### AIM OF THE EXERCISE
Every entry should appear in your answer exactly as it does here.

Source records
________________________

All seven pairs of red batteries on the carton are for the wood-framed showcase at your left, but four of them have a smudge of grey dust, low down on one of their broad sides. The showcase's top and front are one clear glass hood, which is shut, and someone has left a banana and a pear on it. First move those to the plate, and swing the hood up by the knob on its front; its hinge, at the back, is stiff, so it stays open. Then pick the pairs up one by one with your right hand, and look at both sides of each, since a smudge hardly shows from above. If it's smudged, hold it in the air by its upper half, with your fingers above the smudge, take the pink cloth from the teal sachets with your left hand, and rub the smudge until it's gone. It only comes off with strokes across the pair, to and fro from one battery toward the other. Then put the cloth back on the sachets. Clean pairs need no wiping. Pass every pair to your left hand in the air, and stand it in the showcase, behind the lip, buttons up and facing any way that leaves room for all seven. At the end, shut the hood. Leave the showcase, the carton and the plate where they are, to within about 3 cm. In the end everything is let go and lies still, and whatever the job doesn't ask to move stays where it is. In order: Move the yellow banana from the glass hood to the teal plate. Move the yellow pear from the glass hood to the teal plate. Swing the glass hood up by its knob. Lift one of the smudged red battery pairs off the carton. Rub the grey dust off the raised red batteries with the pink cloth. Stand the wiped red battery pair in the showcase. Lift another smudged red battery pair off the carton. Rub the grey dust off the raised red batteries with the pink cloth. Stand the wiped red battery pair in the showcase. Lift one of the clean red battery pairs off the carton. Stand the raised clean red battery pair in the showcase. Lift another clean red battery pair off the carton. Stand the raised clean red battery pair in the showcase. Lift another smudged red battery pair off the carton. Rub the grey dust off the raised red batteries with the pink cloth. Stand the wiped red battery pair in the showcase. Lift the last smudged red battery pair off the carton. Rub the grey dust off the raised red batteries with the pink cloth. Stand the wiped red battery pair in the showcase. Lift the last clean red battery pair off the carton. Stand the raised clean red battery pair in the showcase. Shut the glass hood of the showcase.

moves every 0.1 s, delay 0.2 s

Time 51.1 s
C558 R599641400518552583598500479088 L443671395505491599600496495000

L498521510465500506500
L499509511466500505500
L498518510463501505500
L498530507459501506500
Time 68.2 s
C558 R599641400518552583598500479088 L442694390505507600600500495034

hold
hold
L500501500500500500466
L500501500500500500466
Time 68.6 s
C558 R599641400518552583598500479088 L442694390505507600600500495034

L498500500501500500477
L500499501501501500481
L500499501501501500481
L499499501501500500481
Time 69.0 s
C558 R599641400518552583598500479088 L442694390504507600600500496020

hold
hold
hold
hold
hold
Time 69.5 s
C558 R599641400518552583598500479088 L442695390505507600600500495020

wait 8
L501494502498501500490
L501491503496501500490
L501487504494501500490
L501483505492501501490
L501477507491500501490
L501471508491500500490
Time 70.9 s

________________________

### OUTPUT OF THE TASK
All seven pairs of red batteries on the carton are for the wood-framed showcase at your left, but four of them have a smudge of grey dust, low down on one of their broad sides. The showcase's top and front are one clear glass hood, which is shut, and someone has left a banana and a pear on it. First move those to the plate, and swing the hood up by the knob on its front; its hinge, at the back, is stiff, so it stays open. Then pick the pairs up one by one with your right hand, and look at both sides of each, since a smudge hardly shows from above. If it's smudged, hold it in the air by its upper half, with your fingers above the smudge, take the pink cloth from the teal sachets with your left hand, and rub the smudge until it's gone. It only comes off with strokes across the pair, to and fro from one battery toward the other. Then put the cloth back on the sachets. Clean pairs need no wiping. Pass every pair to your left hand in the air, and stand it in the showcase, behind the lip, buttons up and facing any way that leaves room for all seven. At the end, shut the hood. Leave the showcase, the carton and the plate where they are, to within about 3 cm. In the end everything is let go and lies still, and whatever the job doesn't ask to move stays where it is. In order: Move the yellow banana from the glass hood to the teal plate. Move the yellow pear from the glass hood to the teal plate. Swing the glass hood up by its knob. Lift one of the smudged red battery pairs off the carton. Rub the grey dust off the raised red batteries with the pink cloth. Stand the wiped red battery pair in the showcase. Lift another smudged red battery pair off the carton. Rub the grey dust off the raised red batteries with the pink cloth. Stand the wiped red battery pair in the showcase. Lift one of the clean red battery pairs off the carton. Stand the raised clean red battery pair in the showcase. Lift another clean red battery pair off the carton. Stand the raised clean red battery pair in the showcase. Lift another smudged red battery pair off the carton. Rub the grey dust off the raised red batteries with the pink cloth. Stand the wiped red battery pair in the showcase. Lift the last smudged red battery pair off the carton. Rub the grey dust off the raised red batteries with the pink cloth. Stand the wiped red battery pair in the showcase. Lift the last clean red battery pair off the carton. Stand the raised clean red battery pair in the showcase. Shut the glass hood of the showcase.

moves every 0.1 s, delay 0.2 s

Time 51.1 s
C558 R599641400518552583598500479088 L443671395505491599600496495000

L498521510465500506500
L499509511466500505500
L498518510463501505500
L498530507459501506500
Time 68.2 s
C558 R599641400518552583598500479088 L442694390505507600600500495034

hold
hold
L500501500500500500466
L500501500500500500466
Time 68.6 s
C558 R599641400518552583598500479088 L442694390505507600600500495034

L498500500501500500477
L500499501501501500481
L500499501501501500481
L499499501501500500481
Time 69.0 s
C558 R599641400518552583598500479088 L442694390504507600600500496020

hold
hold
hold
hold
hold
Time 69.5 s
C558 R599641400518552583598500479088 L442695390505507600600500495020

wait 8
L501494502498501500490
L501491503496501500490
L501487504494501500490
L501483505492501501490
L501477507491500501490
L501471508491500500490
Time 70.9 s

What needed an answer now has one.